How would you prove that constant is a subset of logarithmic?

[aaa59]

O(1) is constant
O(log n to the base 2) is logarithmic
O(n) linear

how would you prove that constant is a subset of logartihmic?

 

[Werg22]

O(1) = O(log_2 1) = O(0)

 

[aaa59]

I should have been clearer.

given "Big-Oh" sets
O(1): constant
O(log2(n)): logarithmic
O(n): linear
O(nlog2(n)): n log n
O(n^2): quadratic
O(n^3): cubic
O(n^m), m>1: polynomial of order m
O(c^n), c>1: exponential
O(n!): factorial

Prove
Constant is a subset of logarithmic
logarithmic is a subset of linear
n log n is a subset of polynomial
exponential is a subset of factorial

Thank you

 

[gunch]

I should have been clearer.

given "Big-Oh" sets
O(1): constant
O(log2(n)): logarithmic
O(n): linear
O(nlog2(n)): n log n
O(n^2): quadratic
O(n^3): cubic
O(n^m), m>1: polynomial of order m
O(c^n), c>1: exponential
O(n!): factorial

Prove
Constant is a subset of logarithmic
logarithmic is a subset of linear
n log n is a subset of polynomial
exponential is a subset of factorial

Thank you

Most follow fairly easily from the definition of Big-Oh.

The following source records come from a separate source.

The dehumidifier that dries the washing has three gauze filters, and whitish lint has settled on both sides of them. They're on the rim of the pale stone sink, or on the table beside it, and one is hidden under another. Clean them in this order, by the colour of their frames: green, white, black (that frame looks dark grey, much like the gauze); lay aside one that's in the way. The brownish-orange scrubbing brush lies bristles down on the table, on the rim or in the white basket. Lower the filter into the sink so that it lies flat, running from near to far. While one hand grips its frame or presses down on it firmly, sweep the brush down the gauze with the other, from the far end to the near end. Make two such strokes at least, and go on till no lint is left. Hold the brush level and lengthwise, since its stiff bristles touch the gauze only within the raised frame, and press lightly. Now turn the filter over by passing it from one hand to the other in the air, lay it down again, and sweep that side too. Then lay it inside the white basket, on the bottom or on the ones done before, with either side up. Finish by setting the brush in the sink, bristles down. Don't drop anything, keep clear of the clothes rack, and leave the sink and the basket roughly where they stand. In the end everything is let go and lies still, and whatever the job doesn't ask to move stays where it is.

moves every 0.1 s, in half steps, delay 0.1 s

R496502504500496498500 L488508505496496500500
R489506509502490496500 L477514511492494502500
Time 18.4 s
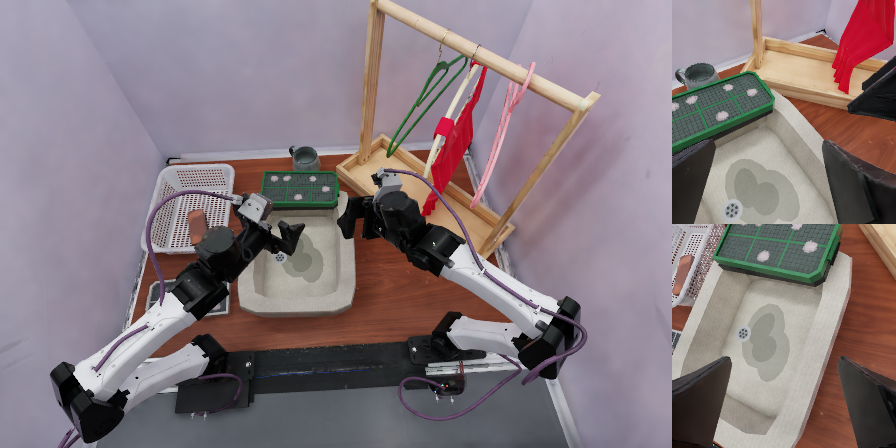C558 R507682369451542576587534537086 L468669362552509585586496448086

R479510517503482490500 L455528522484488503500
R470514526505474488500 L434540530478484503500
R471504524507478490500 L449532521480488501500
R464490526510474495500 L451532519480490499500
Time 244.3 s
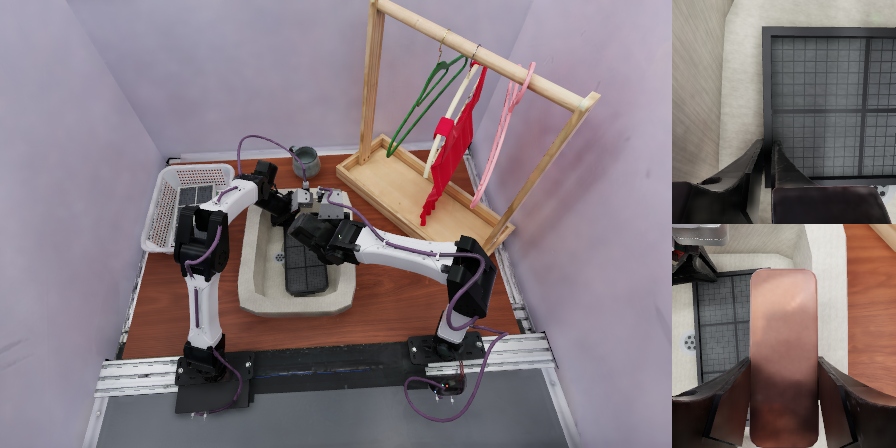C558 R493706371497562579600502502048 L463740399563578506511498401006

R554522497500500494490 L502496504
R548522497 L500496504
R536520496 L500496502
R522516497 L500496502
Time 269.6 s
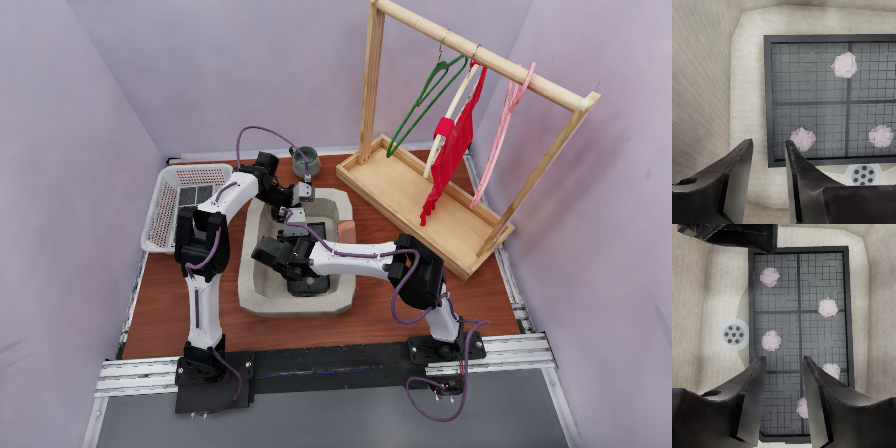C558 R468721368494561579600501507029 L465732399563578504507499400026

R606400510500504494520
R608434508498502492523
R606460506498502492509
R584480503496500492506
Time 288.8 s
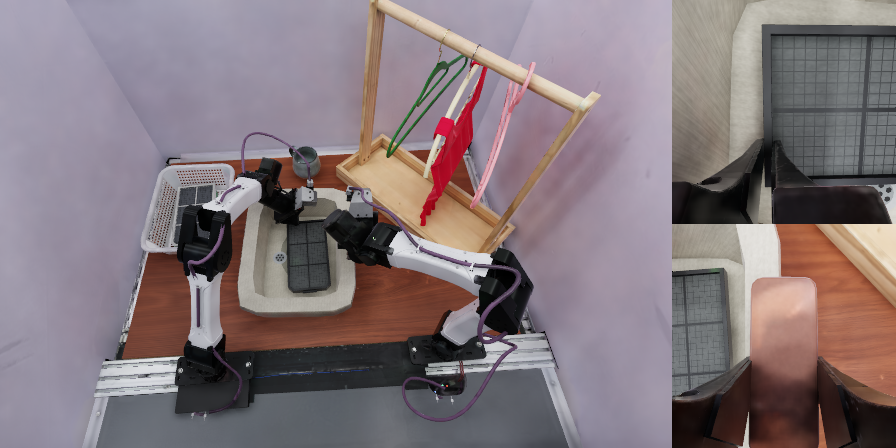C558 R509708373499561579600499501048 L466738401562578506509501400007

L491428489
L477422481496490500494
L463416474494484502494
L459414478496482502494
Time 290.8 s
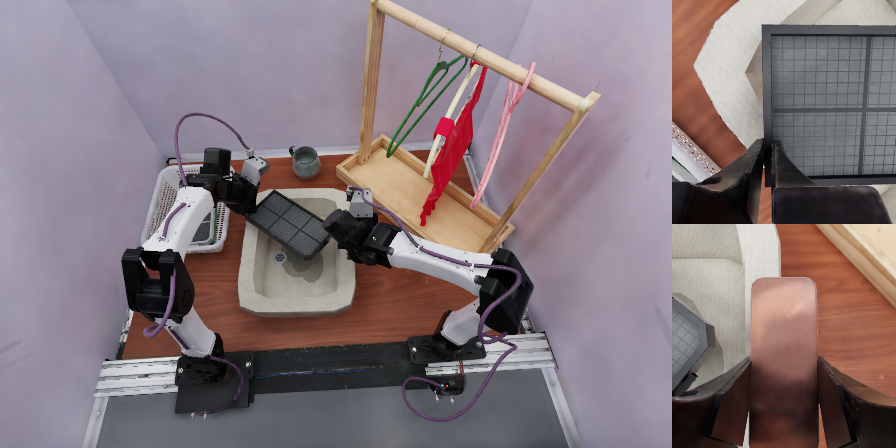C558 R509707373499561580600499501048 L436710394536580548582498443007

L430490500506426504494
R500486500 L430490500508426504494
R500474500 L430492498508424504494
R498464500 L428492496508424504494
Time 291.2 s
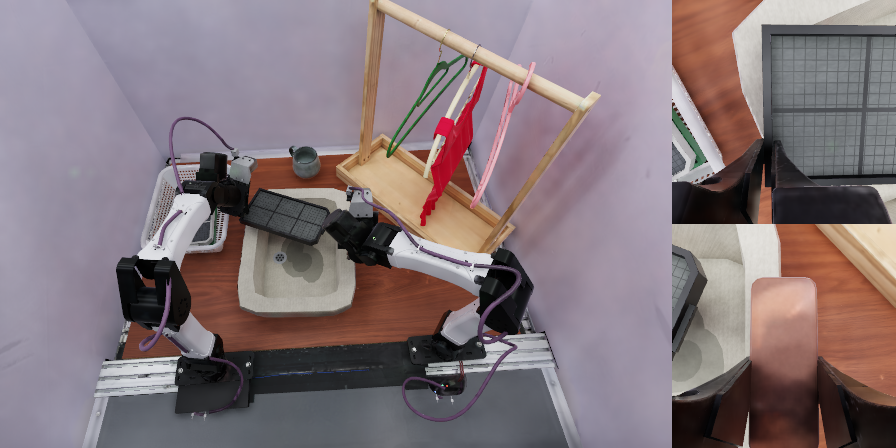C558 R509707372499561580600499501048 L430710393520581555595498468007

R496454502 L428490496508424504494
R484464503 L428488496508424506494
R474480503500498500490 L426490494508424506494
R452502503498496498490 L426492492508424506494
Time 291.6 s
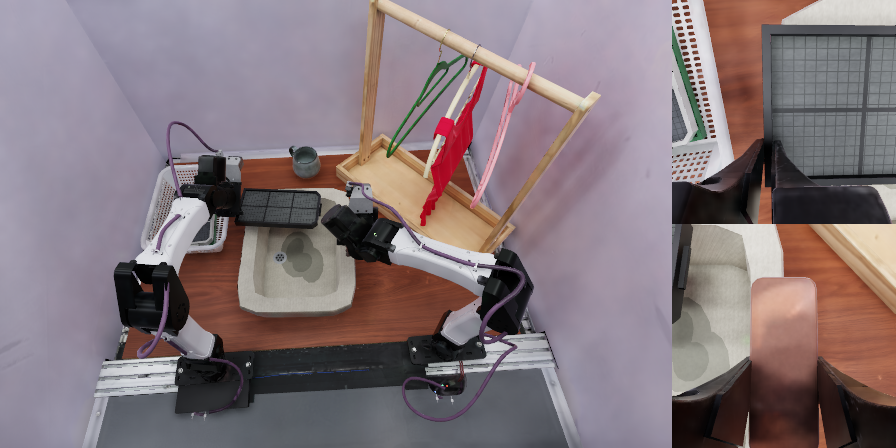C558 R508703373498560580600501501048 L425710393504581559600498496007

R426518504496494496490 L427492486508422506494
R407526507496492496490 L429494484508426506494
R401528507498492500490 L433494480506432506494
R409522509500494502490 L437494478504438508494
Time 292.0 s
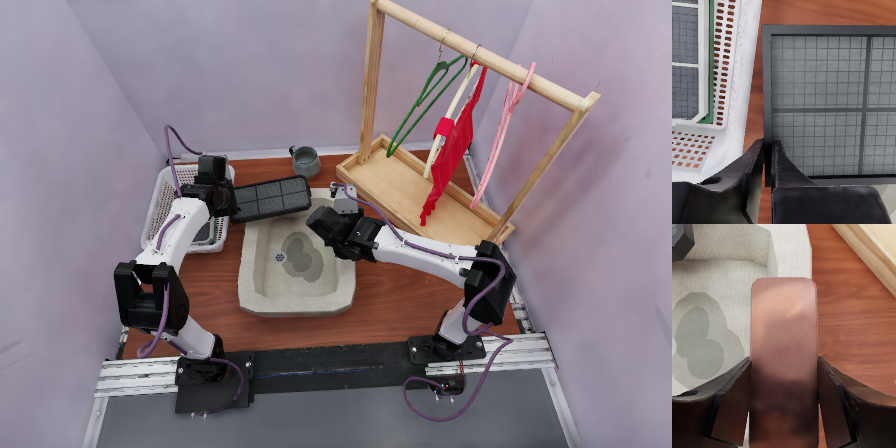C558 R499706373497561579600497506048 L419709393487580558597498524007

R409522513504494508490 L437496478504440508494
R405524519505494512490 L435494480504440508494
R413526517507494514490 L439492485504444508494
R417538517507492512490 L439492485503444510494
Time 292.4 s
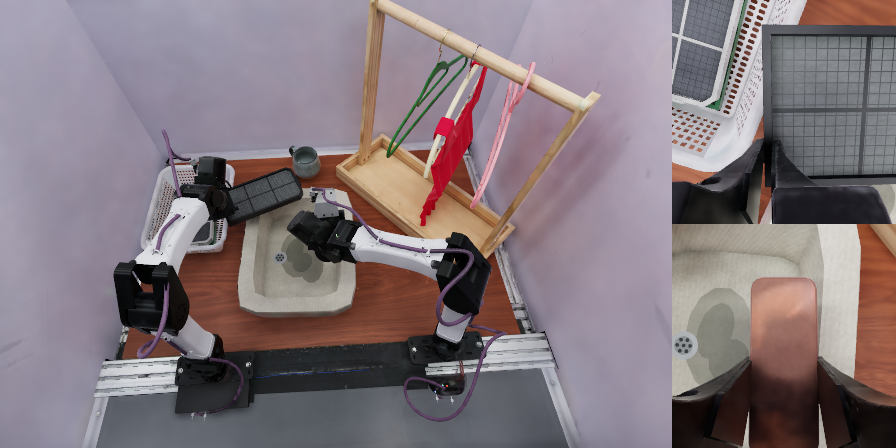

For instance let f be an arbitrary function in O(1). We now wish to show that f is in O(\log_n(n)). Because of the definition of O(1) there exist some x_0 and M such that f(x) \leq M for all x > x_0. Now let x_1 = \max(x_0,n) then f(x) \leq M \leq M\log_n(x) for all x > x_1 so f(x) = O(\log_n(n)). Here we took advantage of the fact that the logarithm is increasing and \log_n(x) \geq 1 when x \geq n.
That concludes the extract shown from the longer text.